Municipal President of Tijuana
- In office March 1, 1953 – October 31, 1956
- Preceded by: Position created
- Succeeded by: Manuel Quiros Labastida

Personal details
- Born: July 23, 1901 Guadalajara, Mexico
- Died: September 12, 1987 (aged 86) Mexicali, Mexico
- Party: Institutional Revolutionary Party
- Occupation: Politician, physician

= Gustavo Aubanel Vallejo =

Mexican physician and politician

Gustavo Aubanel Vallejo (July 23, 1901 – December 9, 1987) was a Mexican physician and politician who served as the first municipal president of Tijuana and third governor of Baja California from 1964 to 1965, after the death of Eligio Esquivel Méndez.

== Biography ==
Gustavo Aubanel was born on July 23, 1901, in Guadalajara, Jalisco. His parents were José Aubanel and Mercedes Vallejo. After completing his studies in that city, he graduated in 1927 as a surgeon and midwife at the Faculty of Medicine of the University of Guadalajara. He practiced for a time in that region and then moved to Acaponeta, Nayarit and Mexico City.
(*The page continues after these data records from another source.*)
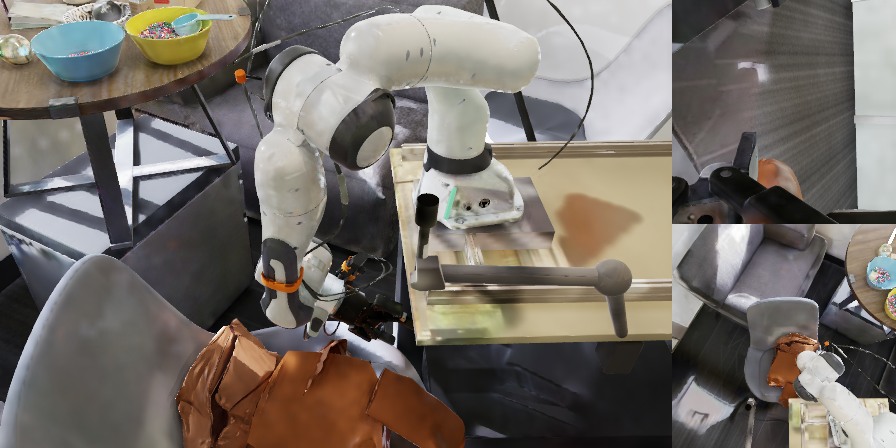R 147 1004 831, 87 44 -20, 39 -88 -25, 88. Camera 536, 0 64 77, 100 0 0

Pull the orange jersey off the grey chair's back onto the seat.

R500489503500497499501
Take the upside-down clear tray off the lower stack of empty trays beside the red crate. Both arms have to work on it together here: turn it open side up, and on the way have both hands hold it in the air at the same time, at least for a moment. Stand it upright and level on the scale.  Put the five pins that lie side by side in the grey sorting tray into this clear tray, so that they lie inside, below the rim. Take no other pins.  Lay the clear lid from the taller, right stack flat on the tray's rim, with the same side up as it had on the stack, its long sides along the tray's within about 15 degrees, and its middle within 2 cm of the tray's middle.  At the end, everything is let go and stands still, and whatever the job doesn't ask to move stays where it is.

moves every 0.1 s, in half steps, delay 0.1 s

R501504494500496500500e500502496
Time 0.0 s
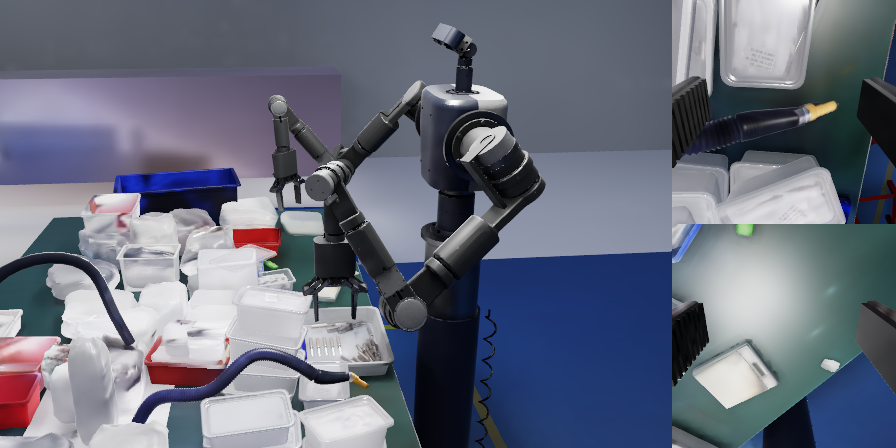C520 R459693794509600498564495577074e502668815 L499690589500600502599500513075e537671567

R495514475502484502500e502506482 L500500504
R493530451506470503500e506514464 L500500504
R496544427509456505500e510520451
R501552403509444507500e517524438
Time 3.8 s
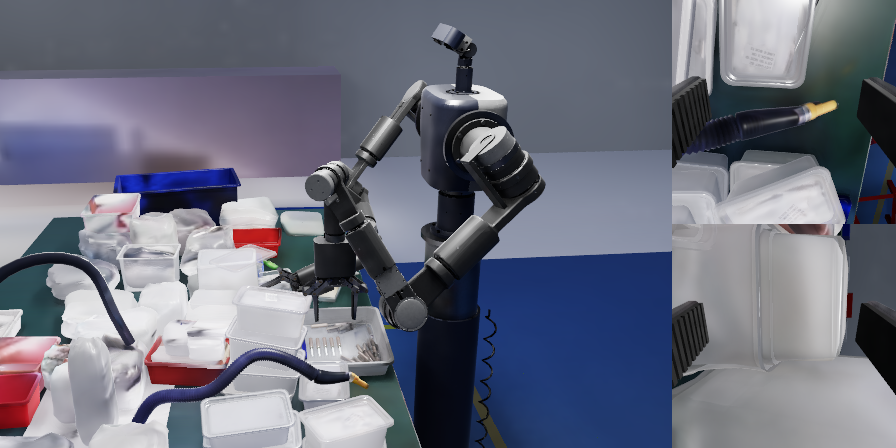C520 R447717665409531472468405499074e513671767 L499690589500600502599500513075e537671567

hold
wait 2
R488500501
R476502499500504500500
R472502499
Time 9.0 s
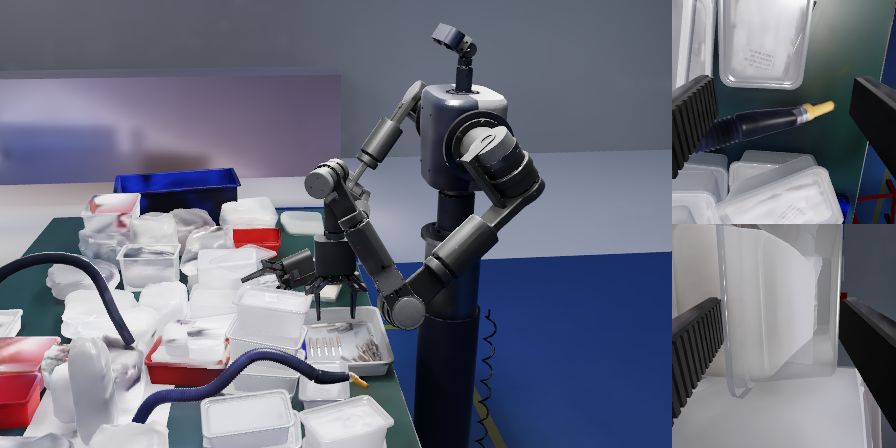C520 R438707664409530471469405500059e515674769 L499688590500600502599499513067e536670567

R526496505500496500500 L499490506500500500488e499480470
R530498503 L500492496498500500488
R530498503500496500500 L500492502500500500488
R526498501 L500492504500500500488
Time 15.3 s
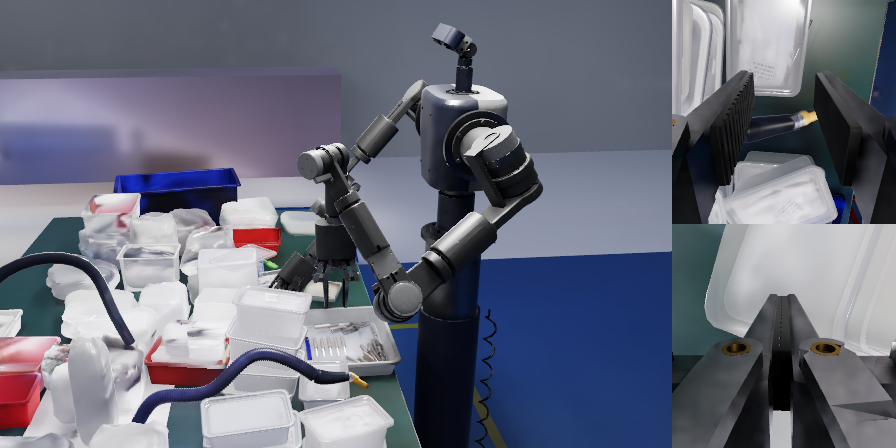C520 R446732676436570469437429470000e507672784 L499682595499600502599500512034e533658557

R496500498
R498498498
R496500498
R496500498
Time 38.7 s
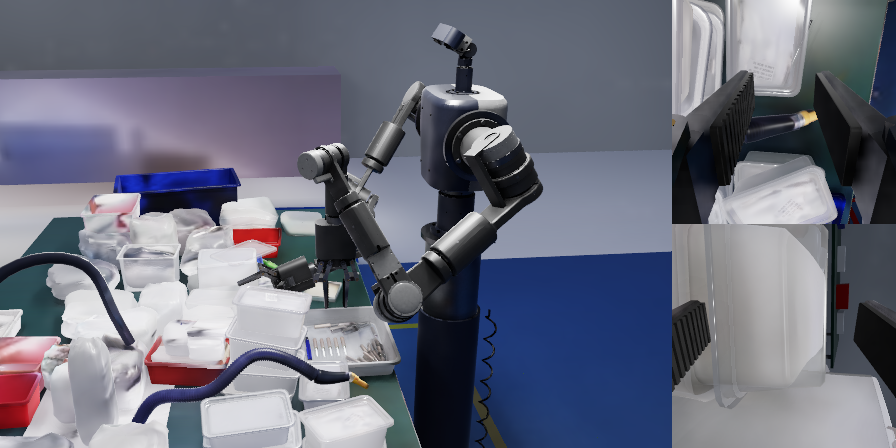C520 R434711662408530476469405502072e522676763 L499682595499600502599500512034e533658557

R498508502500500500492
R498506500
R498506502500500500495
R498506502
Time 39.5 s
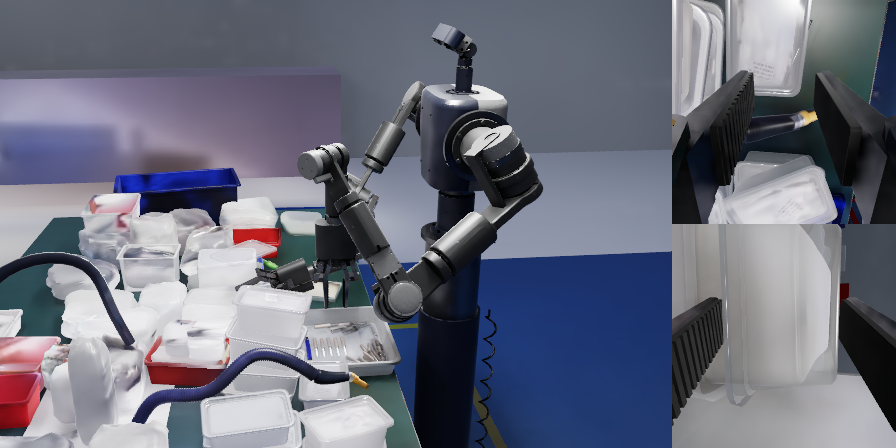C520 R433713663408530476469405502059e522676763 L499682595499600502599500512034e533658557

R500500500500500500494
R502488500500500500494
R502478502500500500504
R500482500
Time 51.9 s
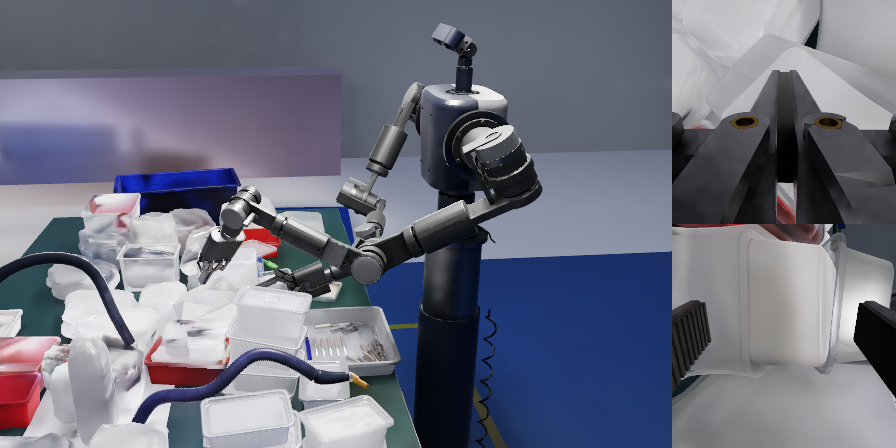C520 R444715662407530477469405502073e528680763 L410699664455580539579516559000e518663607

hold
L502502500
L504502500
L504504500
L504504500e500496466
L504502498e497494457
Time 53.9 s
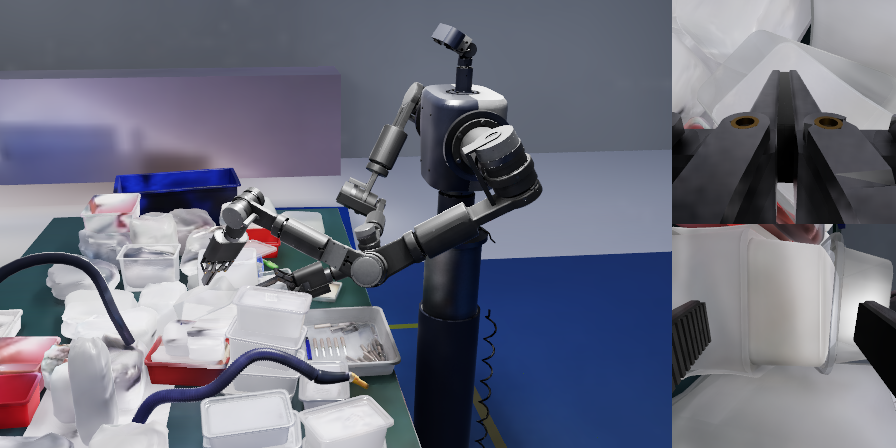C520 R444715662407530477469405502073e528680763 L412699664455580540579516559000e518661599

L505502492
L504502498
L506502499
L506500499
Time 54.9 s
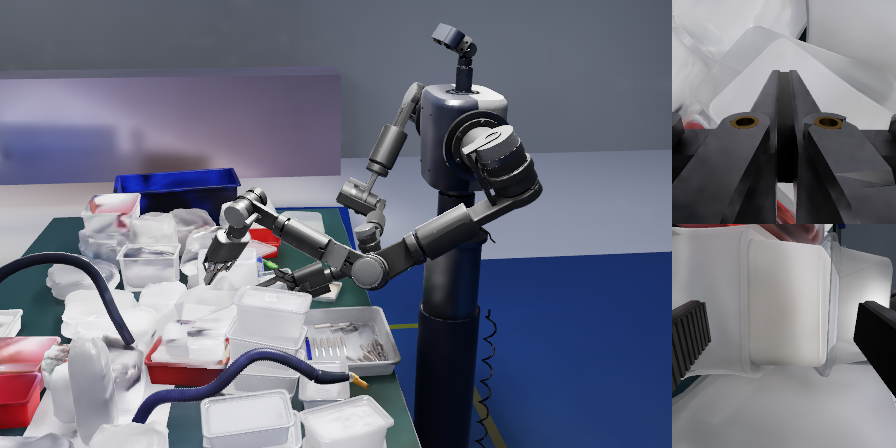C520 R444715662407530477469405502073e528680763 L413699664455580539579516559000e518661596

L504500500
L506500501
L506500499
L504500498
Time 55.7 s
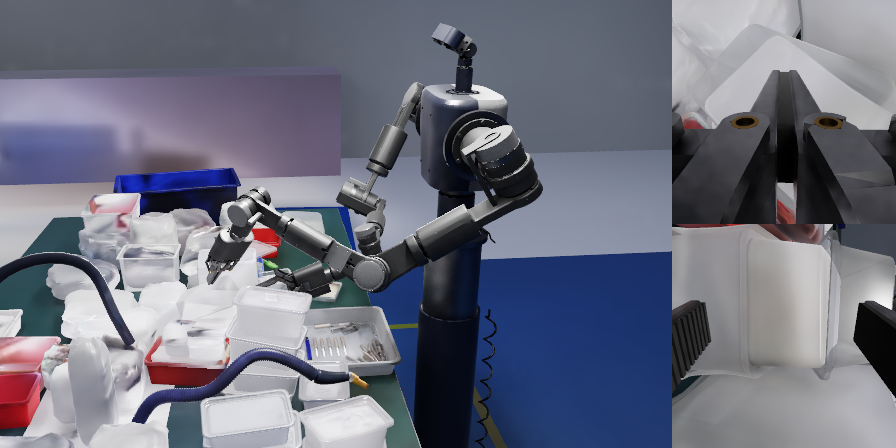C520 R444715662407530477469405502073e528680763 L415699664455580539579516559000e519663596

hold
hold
At the behest of General Agustín Olachea, then governor and military commander of the Northern Territory of Baja California, he moved to Tijuana in 1931. The invitation was to work in the field of medicine, due to the notable lack of public medical services in the border city and for that reason he was appointed director of the Civil and Military Hospital of Tijuana, a position he held for several years. In 1932 and 1943 he was a founding member of the Tijuana Medical Association and in 1950 of the College of Medical Surgeons of Tijuana.

Former Senator Guilebaldo Silva Cota recalled those difficult times when they were concerned about the lack of political rights, because they could not have their laws and choose their rulers. At that time he said that he presented his thesis as a law student which focused on the need to make Baja California a state, which served as support to Dr. Aubanel Vallejo to push the project and finally become a reality.

== Political career ==
In the field of regional politics, Aubanel Vallejo was an important element of the Institutional Revolutionary Party.
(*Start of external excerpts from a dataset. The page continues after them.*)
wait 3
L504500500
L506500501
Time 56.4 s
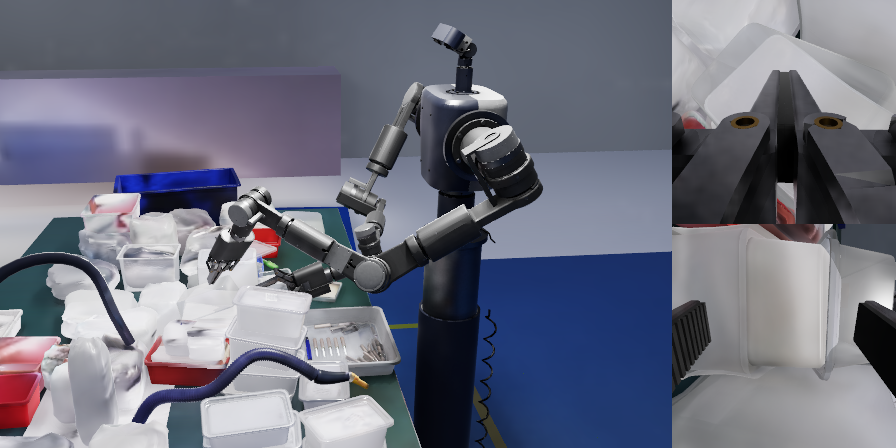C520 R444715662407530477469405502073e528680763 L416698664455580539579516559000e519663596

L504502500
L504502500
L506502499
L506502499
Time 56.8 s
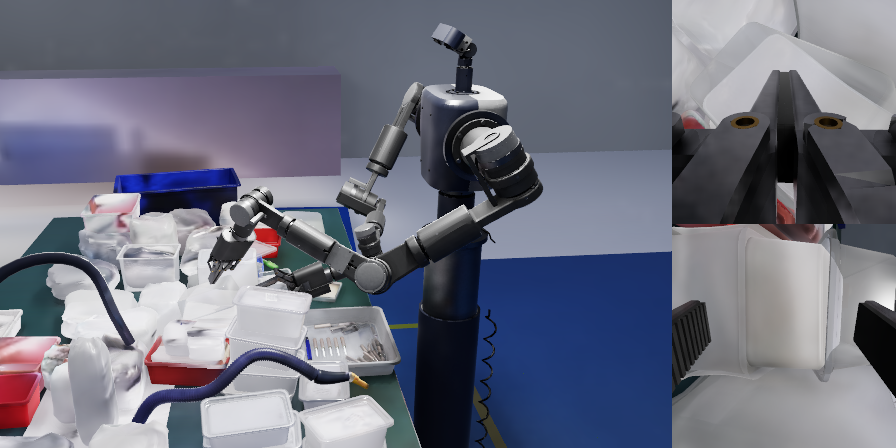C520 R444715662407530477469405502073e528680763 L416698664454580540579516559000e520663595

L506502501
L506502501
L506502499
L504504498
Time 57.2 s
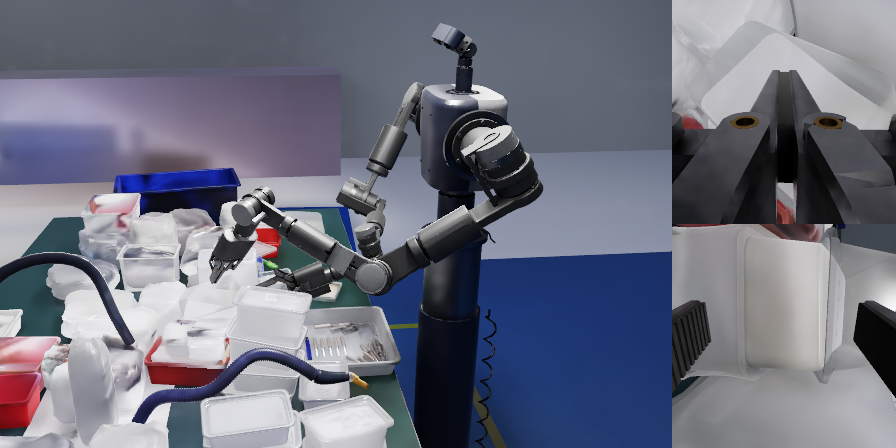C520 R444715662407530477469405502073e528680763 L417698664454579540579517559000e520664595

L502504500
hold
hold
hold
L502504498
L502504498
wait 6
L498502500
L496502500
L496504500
During the 1940s and early 1950s, he was one of the Baja Californians who fought to turn the Northern Territory into State 29 of the federation, which happened in 1952. At that time he chaired the Committee for the State of Baja California.

Subsequently, he was the first municipal president of Tijuana, from 1954 to 1956, to then occupy the position of federal deputy for the second district of Baja California, from 1961 to 1964, and later from 1967 to 1970, acting governor of Baja California from December 19, 1964, to November 30, 1965, and senator of the Congress of the Union from 1970 to 1976.